Pictured Above: President Kennedy meets in the Oval Office with General Curtis LeMay and reconnaissance pilots who flew the Cuban missions. Third from the left is Major Richard Heyser who took the photos on which the Cuban missiles were first identified. Courtesy of CIA
While most of the US press was totally fixated on attaching the labels of racist, bigot, and white supremacist to the President, it totally missed one of the biggest stories in a generation—a nuclear war with North Korea was averted.
The Cuban Missile Crisis occurred during the 13 days from October 16th to the 28th of 1962. President Kennedy had recently gained solid evidence that the Soviet Union had placed both nuclear-armed bombers as well as nuclear-armed ballistic missiles in Cuba. And even though the US had deployed many more nuclear missiles in Italy and Turkey, capable of annihilating Moscow and much of the Soviet military installations, Kennedy believed, at the height of the Cold War, that the risk of having any Soviet nuclear weapons pointed at US cities and only 90 miles off our shores was too great. All the US alliances in Europe and the far East would be in jeopardy if the Soviets could hold a gun to our heads. The entire balance of power would shift to the Soviets, or so was his calculation.
Kennedy personally made phone calls to the heads of the New York Times and other press organs asking that they not report on the specifics of the crisis. Instead of hating and attempting to depose the president, at that time, the press was totally compliant to the wishes of the most popular president in anyone’s memory. So only hazy details leaked out.
I remember as a twelve-year-old boy, sitting at the breakfast table on a Saturday morning, October 27th, and noticing my parents were speaking to one another in hushed and nervous tones, and thinking that I and my little brother would not know what they were discussing. And when my mother said very softly, “I can’t believe this is happening,” I knew exactly what was happening and could see that they were both very afraid. They had both lived through World War II. And it was an age when both super powers were still conducting above-ground testing of massive nuclear weapons.

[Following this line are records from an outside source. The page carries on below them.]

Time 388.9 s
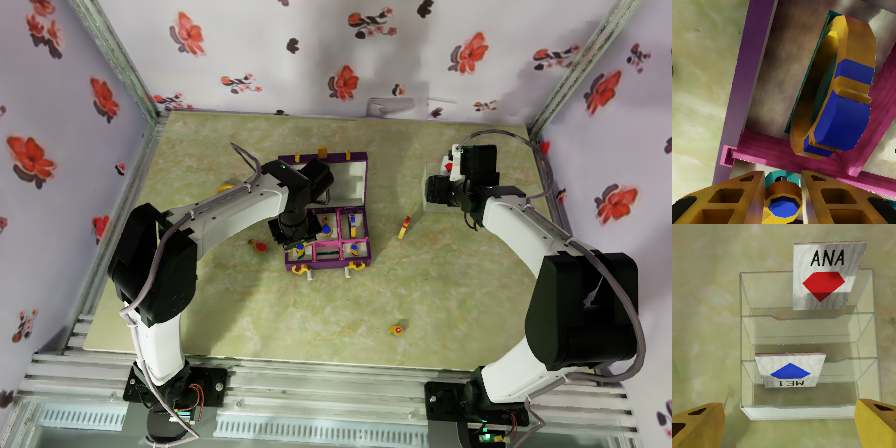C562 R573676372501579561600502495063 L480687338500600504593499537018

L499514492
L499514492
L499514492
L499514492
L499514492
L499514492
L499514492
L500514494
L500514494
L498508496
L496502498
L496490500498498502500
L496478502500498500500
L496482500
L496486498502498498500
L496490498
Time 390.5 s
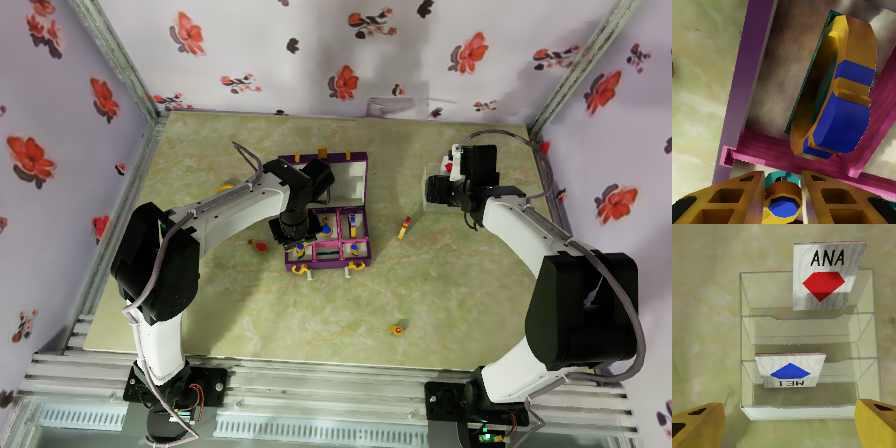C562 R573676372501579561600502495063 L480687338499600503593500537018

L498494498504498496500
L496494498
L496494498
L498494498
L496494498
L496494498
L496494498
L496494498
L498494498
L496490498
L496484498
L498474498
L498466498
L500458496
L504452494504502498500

On that same evening of October 27th, each of the exhausted members of Kennedy’s team of crisis advisors, code named ExCom, on their way out of the White House, were given an envelope with instructions as to where their families should go in the event of a nuclear attack. They were to go to a secret Virginia mountain facility where the surviving US government would emerge to find its capital in radio-active ruins.
America’s naval blockade of Cuba was already in place and was awaiting the next armada of ships from Soviet Russia, bringing more nuclear weaponry and now cruising in its direction. If the Soviets attempted to breach the blockade, Kennedy’s orders had already been given—total conventional and nuclear war was to commence. But on Sunday morning October 28th, Chairman Nikita Khrushchev, sent President Kennedy an urgent message—he would have the missiles removed, loaded on to ships and, along with the bombers sent back to the Soviet Union.

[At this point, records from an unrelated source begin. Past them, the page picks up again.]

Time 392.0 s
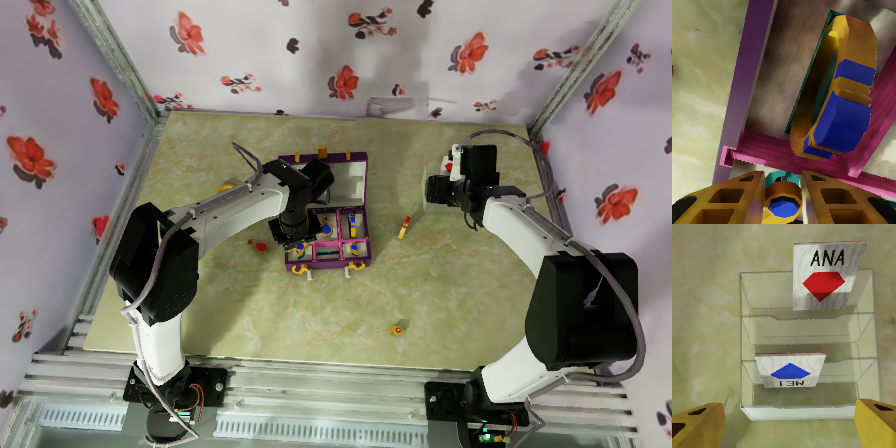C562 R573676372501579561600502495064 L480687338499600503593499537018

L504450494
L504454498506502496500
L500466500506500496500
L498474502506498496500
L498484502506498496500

Six nights later, President Kennedy received confirmation that the procedure had started and made an announcement to the nation, stating in his oval-office address, “The Soviet missile bases in Cuba are being dismantled.” As my friend, Bruce Herschensohn, put it, “With those nine words, millions of people returned to the life they had feared would not be lived.”
Similarly, last Monday Kim Jong Un, after threatening to launch nuclear weapons over Japan and at the Island of Guam where the US maintains large military bases and from where we will launch our bombers if the order is given to take out North Korea, announced that he was backing down…for now.